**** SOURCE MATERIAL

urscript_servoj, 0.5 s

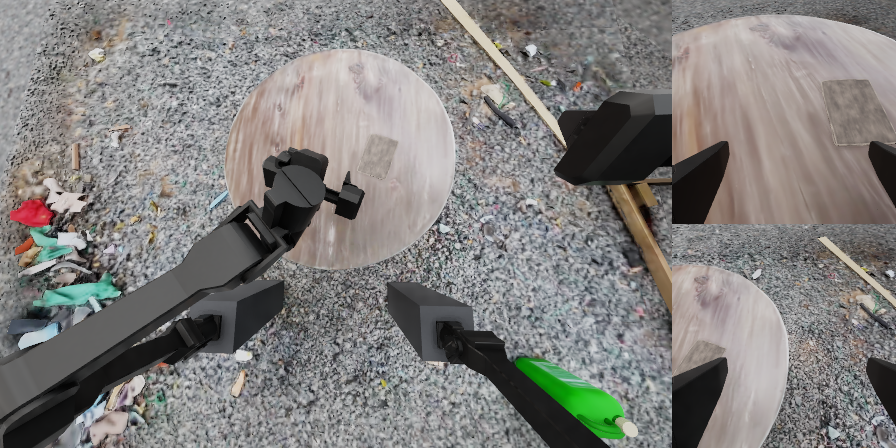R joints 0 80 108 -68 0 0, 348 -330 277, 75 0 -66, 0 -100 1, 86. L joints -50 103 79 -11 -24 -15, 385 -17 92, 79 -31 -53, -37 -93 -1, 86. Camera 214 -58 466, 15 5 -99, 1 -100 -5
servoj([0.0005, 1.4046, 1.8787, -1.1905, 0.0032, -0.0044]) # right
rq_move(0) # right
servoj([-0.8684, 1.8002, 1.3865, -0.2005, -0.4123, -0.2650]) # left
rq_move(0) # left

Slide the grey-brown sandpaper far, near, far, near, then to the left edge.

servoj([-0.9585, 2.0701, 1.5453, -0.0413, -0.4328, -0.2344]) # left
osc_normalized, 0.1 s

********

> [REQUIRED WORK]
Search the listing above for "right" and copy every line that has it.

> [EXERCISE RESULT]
servoj([0.0005, 1.4046, 1.8787, -1.1905, 0.0032, -0.0044]) # right
rq_move(0) # right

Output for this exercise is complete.